We, the twenty-five of the 350, as we called ourselves because the model of the truck where they drove us matched the number of one of the articles of the National Constitution that we were invoking, were arrested on a Thursday. We were nineteen USB students. According to my calculations, based on previous cases, ours would not be heard until Tuesday. But I was wrong.

They took us to the Scientific, Criminal, and Forensic Investigations Corps (CICPC) that same night. It kept raining. I do not think I will ever forget the image of at least fifty homeless people sleeping on a sidewalk next to the forensic police’s headquarters. I remember feeling that time passed slowly, that it was 9:00 p.m. forever. I don’t know how long we were there, going one by one to have our data recorded, both our hands fingerprinted, and our mug shots taken “front-view, side-view, now the other side.”
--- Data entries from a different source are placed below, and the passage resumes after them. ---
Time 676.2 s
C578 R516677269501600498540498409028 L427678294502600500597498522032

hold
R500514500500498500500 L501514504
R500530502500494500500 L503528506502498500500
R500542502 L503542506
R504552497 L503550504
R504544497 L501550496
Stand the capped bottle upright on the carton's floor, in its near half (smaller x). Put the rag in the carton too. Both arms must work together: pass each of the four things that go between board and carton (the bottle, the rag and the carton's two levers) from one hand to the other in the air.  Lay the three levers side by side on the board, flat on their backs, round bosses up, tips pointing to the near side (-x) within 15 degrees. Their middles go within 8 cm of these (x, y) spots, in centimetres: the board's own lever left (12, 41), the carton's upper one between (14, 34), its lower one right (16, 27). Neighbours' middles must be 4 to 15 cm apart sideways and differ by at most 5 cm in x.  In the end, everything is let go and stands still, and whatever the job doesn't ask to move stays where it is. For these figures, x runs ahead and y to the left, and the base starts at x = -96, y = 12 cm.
We were shaking and soaking from the rain and the breeze in the truck. When we returned to El Helicoide, at about 4:00 in the morning, they took us to a kind of roofed terrace. They ordered the men to sleep on the frozen floor, handcuffed, and us, the féminas, to sleep in chairs. It was unbearably cold the whole night.

I slept for about one hour. I woke up to some news that talked about us. I wished they turned off the TV.

“FYI, these women aren’t ‘armored’, for when you rape them,” said a police officer who walked past us.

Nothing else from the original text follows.